Otro ejemplo, non corrumpendum es lo que no se debe o no se ha de corromper, y corruptibilis, lo que “se puede corromper”. Reconocer que los alimentos congelados del supermercado se han corrompido al tenerlos un tiempo fuera del congelador y, por tanto, hay que sustituirlos, es compatible con seguir manteniendo que no se los debe dejar que se corrompan y que debemos tener más cuidado la próxima vez.

Seguir defendiendo la indisolubilidad es compatible con la acogida eclesial de las personas que sufrieron la ruptura y están recomponiendo su vida.

En vez de decir que el matrimonio es indisoluble, deberíamos decir que es non solvendum, que no se ha de disolver (“No separen los humanos la unión de los cónyuges que Dios desea”, dice Jesús, Mt 19, 6, es decir, la unión que van a construir los cónyuges a lo largo de la vida; convierten así su unión en inseparable cuando, al envejecer juntos, se logra por fin la indisolubilidad, que no es una propiedad del matrimonio grabada como divisa el día de la boda, sino una meta a lograr mediante el cumplimiento de la promesa).

Pero decir del matrimonio que es non solvendum, que no se debe o no se ha de disolver, no quiere decir que sea irrompible, como ni siquiera lo es un reloj “water-proof” o “bomb-proof” (a prueba de inundaciones o a prueba de bombas).

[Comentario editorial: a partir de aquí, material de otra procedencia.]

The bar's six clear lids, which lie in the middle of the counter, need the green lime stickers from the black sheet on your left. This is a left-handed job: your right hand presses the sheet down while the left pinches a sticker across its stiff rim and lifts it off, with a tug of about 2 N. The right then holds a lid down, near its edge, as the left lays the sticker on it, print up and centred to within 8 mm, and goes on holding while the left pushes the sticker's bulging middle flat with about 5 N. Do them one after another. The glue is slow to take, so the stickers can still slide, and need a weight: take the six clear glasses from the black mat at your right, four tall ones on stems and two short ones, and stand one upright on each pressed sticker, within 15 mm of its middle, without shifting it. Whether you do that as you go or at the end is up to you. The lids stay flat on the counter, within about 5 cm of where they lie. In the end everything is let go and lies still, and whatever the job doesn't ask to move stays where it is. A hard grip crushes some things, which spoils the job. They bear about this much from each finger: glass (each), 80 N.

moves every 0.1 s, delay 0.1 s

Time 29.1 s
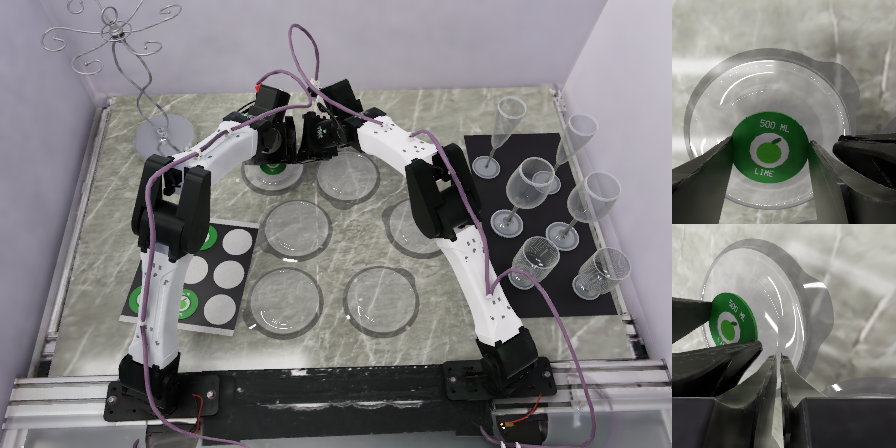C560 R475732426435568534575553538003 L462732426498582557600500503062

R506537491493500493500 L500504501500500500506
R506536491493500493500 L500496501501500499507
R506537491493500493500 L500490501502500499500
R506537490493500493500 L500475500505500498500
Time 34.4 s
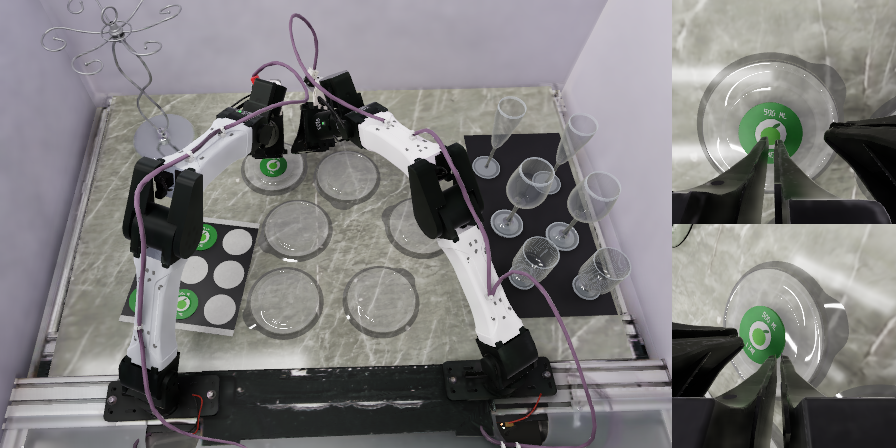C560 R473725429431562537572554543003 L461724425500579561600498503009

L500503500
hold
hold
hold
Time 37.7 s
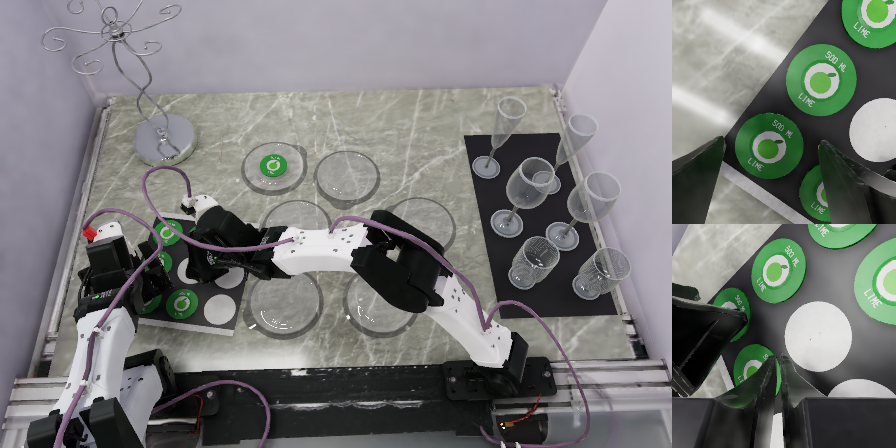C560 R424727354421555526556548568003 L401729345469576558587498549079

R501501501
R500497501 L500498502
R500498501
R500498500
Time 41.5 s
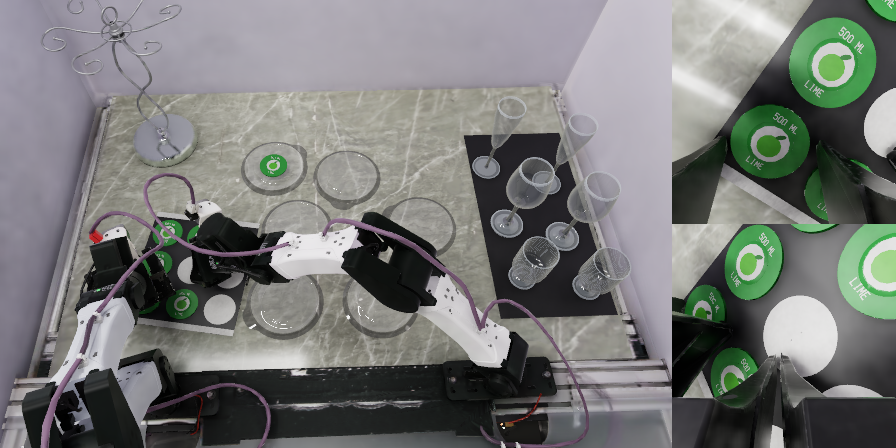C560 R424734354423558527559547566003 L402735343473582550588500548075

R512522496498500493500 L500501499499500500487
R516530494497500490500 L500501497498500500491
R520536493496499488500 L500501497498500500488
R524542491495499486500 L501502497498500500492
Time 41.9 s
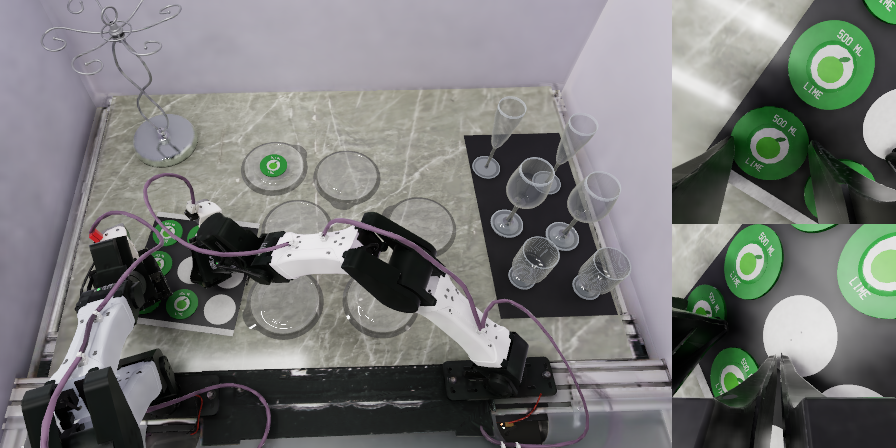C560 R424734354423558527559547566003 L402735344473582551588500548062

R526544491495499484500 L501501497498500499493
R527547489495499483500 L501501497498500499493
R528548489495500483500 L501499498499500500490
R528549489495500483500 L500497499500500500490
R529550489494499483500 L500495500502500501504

Por tanto, la afirmación y defensa de la indisolubilidad como “meta, don y tarea” (de que hablaban los padres sinodales el año pasado) es compatible con el reconocimiento de que, “lamentablemente, no es irrompible” (como decían en el 2000 los obispos japoneses y venía proponiendo desde el Sínodo de 1980 el arzobispo de Tokyo, monseñor Shirayanagi Seiichi, entre otros).

Es compatible seguir proponiendo y animando a construir la indisolubilidad a lo largo de la vida de los esposos y, al mismo tiempo, reconocer la realidad de las rupturas, sanar (o, en su caso, perdonar) las heridas que necesiten sanación (o las culpas, en el caso de que las haya, que necesiten perdón), acompañar pastoralmente a las personas en el camino de recomponer su vida y acogerlas sacramentalmente con el estilo de misericordia de Jesús.

Como decía ayer el arzobispo Osoro para deshacer los malentendidos sobre la propuesta pastoral del Papa Francisco, “hay que ver todo lo que él dijo sobre la familia siendo arzobispo de Buenos Aires. Si los que dicen cosas distintas lo leyeran, firmarían claramente lo que plantea Francisco”.

Y como expresaba ya hace tiempo el cardenal Kasper en El Evangelio de la familia (Sal Terrae, 2014, p.66): “Si excluimos de los sacramentos a los cristianos divorciados y vueltos a casar que están dispuestos a acercarse a ellos, ¿no ponemos en entredicho la fundamental estructura sacramental de la Iglesia? ¿Para qué sirven entonces la Iglesia y los sacramentos?”